Kirby: Home canning: Crime in a bottle

This is an archived article that was published on sltrib.com in 2009, and information in the article may be outdated. It is provided only for personal research purposes and may not be reprinted.

I once thought my maternal grandmother was a witch. In my 5-year-old mind, I still see her standing at the stove in her steaming kitchen, stirring an evil smelling mess in a large cauldron.

Periodically, Nana would lift a spoon from which dripped something red and stringy. It was easy to imagine that the pot contained a small child, perhaps a missing neighbor or even a previously unknown sibling of mine she had fattened in the basement.

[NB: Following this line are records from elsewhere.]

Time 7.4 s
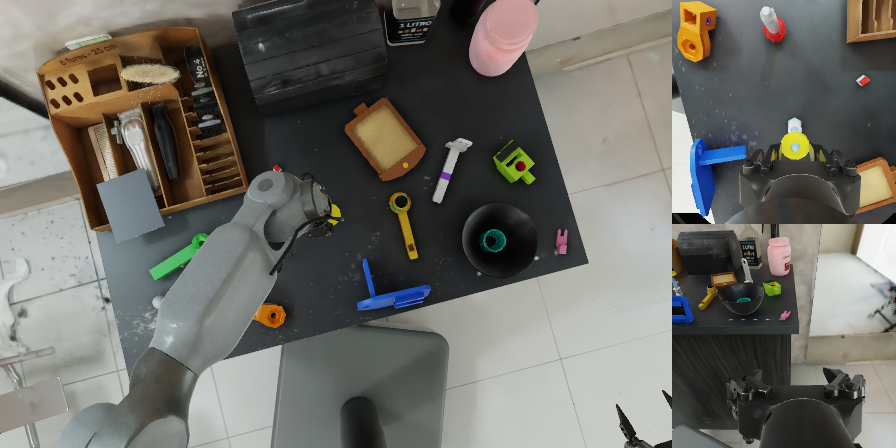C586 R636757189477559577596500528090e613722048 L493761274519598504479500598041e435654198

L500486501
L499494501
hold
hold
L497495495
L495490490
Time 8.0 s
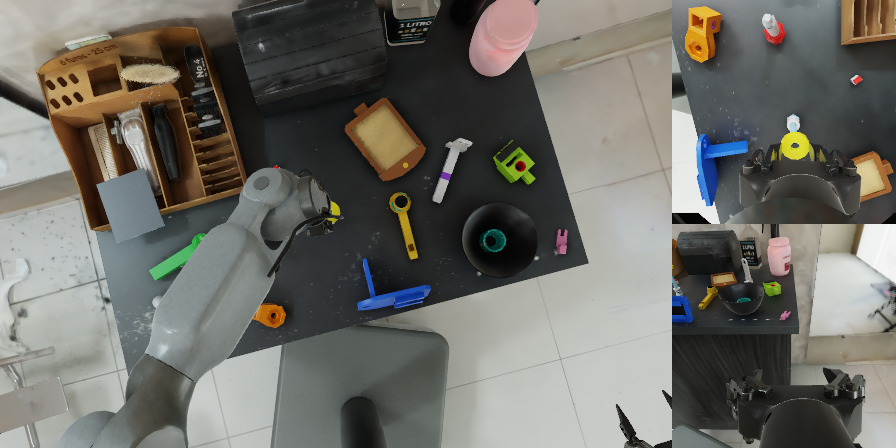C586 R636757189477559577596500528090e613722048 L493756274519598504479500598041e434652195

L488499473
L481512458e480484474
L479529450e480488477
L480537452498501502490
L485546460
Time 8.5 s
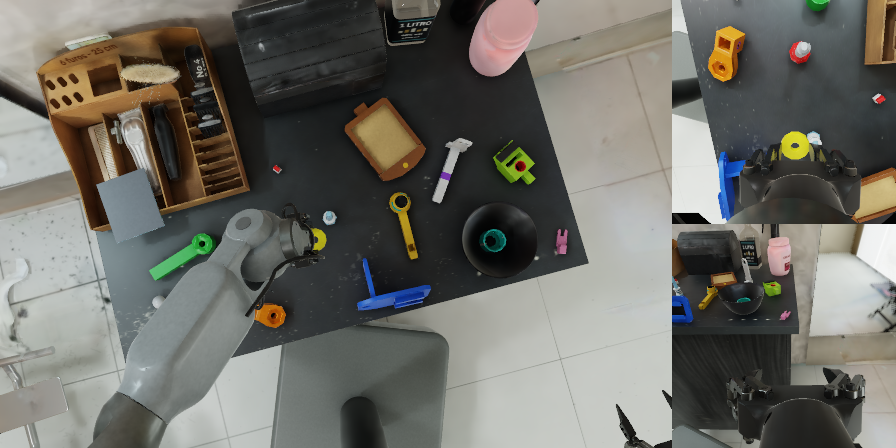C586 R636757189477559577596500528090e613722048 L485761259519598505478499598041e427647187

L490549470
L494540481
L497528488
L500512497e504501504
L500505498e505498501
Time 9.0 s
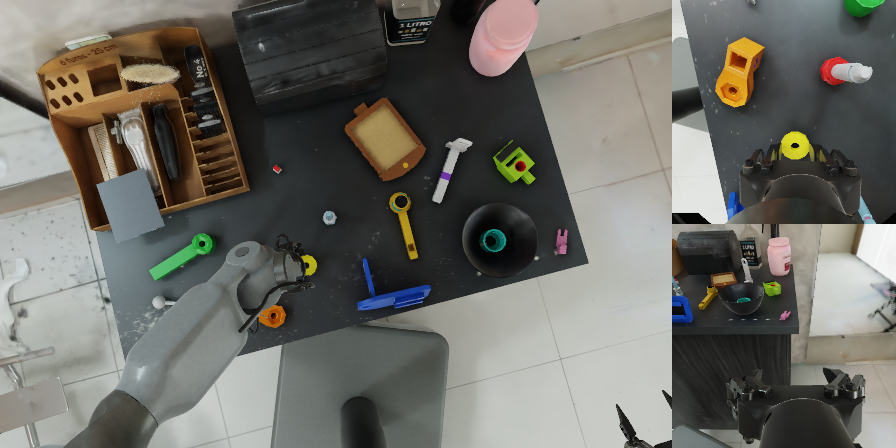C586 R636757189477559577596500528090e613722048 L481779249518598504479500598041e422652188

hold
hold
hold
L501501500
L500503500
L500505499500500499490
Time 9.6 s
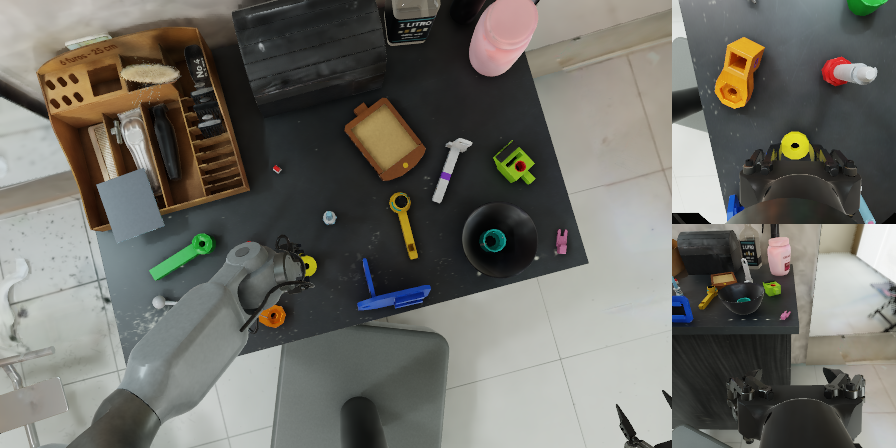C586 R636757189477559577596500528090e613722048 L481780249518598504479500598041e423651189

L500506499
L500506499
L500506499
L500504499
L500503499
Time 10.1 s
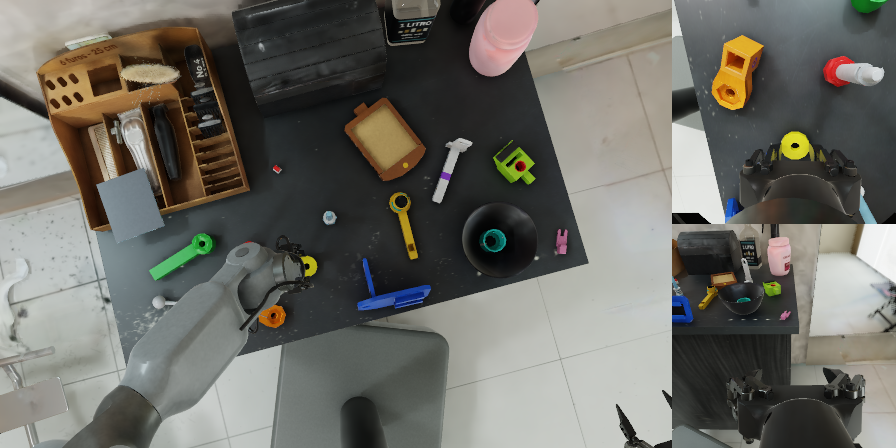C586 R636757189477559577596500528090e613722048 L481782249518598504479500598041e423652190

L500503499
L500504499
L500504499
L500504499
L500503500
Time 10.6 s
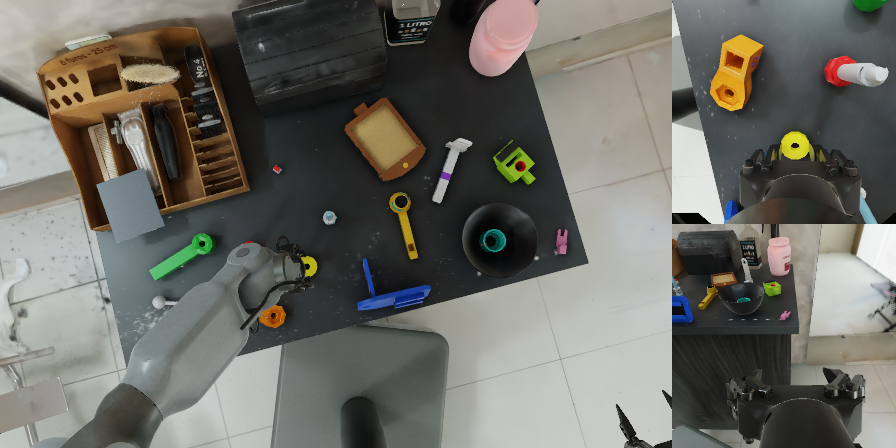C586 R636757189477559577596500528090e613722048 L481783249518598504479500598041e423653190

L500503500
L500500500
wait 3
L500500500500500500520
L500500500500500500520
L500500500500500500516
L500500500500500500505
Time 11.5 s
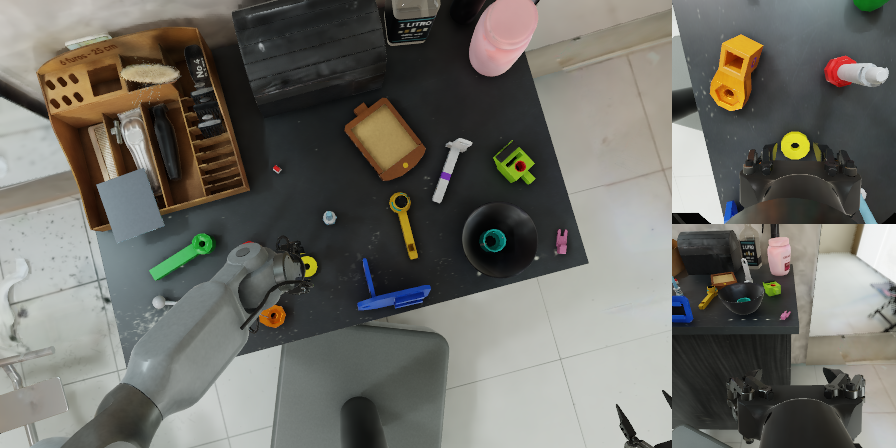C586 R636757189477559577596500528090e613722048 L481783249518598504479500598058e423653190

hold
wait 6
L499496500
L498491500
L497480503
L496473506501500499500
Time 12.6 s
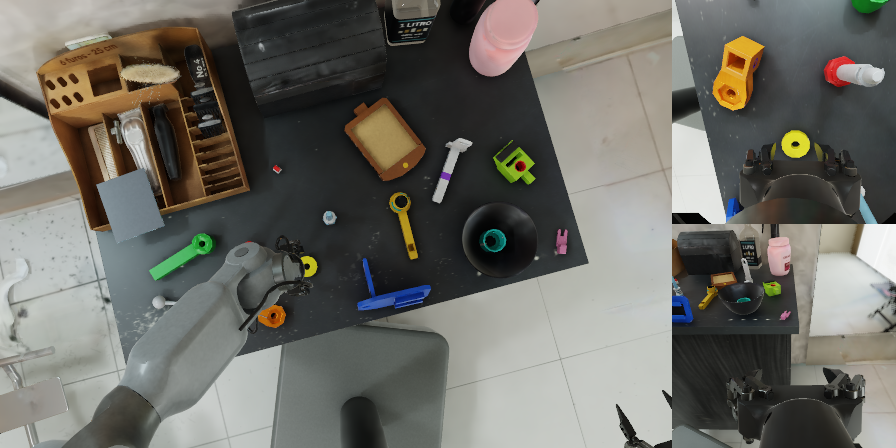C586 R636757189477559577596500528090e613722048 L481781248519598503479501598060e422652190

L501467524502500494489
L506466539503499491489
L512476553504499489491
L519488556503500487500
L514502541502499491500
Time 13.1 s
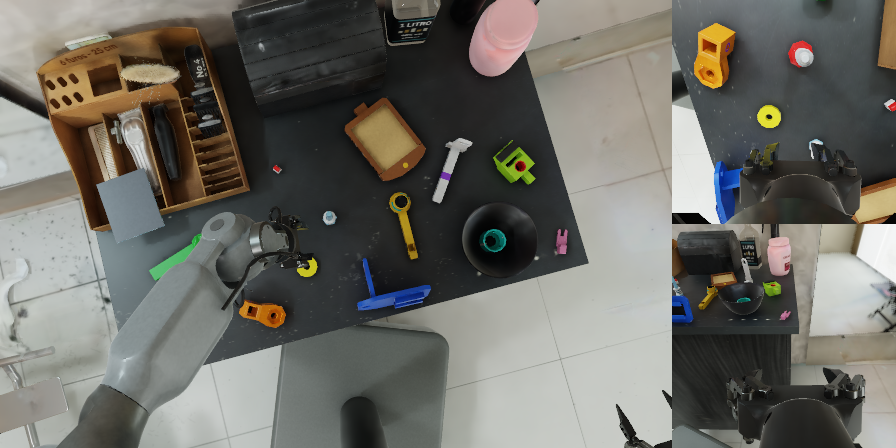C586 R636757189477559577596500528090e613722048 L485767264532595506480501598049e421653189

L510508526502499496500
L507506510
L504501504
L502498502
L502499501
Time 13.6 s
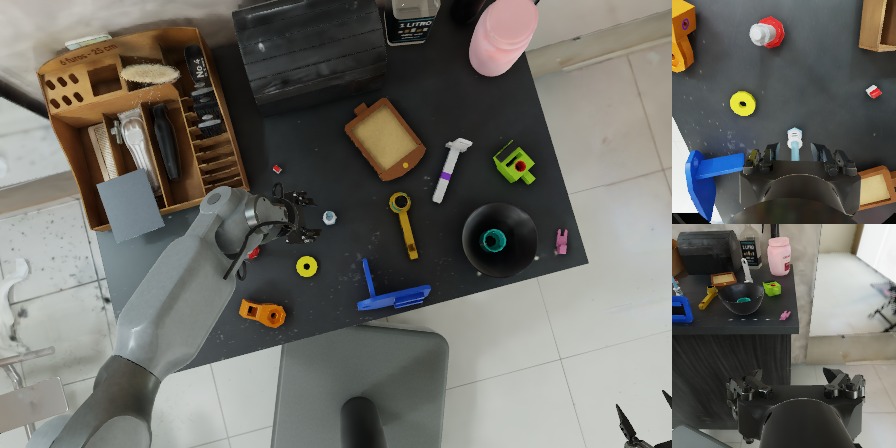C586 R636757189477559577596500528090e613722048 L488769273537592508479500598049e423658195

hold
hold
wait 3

Later, I understood Nana was just canning tomatoes, something she preserved every fall along with peaches, beans, squash, beets, pickles and anything else she could fit into a Mason jar.

NOTE: "Anything" is a bit of a stretch. From personal observation (and a couple of minor injuries), I can tell you that it's not a good idea to can live ammunition, firecrackers, candy bars, lighter fluid, modeling glue and spiders.

Home canning is a bit of a misnomer in that it doesn't really involve a can at all. Technically, it's "jarring," because that's what people use. Nana had 4 million Mason jars stored in her garage.

It looked like someone had parked a beat up Ford Falcon in a pathology lab. The walls were lined with shelves of bottles of various sizes containing everything imaginable, including stuff that still had feet and eyeballs.

Today, I understand that Nana was a product of the Great Depression. Food for her was something that had to be put up against that terrible day when dinner was either bottled okra or a slightly more delicious pair of galoshes.

My mom inherited the canning gene. Coupled with a truly scary imagination, she bottled everything from pumpkin butter, to fish, to nonfood items like spare car keys. She then gave most of it away. In my basement right now, is an entire cow in 651 individual quart jars.

I thought I escaped canning when I got married, but one day my wife decided she wanted to bottle fruit. Peaches were all, she said. They were so expensive in the store.

We bought all the necessary items -- steamer, hose, bottles, pots, sugar and even the peaches. Not counting our time, the burn on my neck, and the bottle that exploded and ruined the kitchen curtains, our first batch of home-canned peaches cost $61.50 a quart.

But we stuck with it. Today we have all the canning laboratory equipment. We also have a garden and fruit trees that produce the things we bottle -- provided, of course, we spend the summer giving them the same care and attention normally afforded ICU patients.

Then, if everything works out, we reap the bounty of our labor. First, though, there's a hell of a lot more labor with the picking, lugging, washing, cutting, slicing, cooking and lugging downstairs into the basement.

Today, our cost for a pint of homegrown, handcrafted, and highly nutritious peach jam is right around $19. It's a bargain if I remember to keep my mouth shut.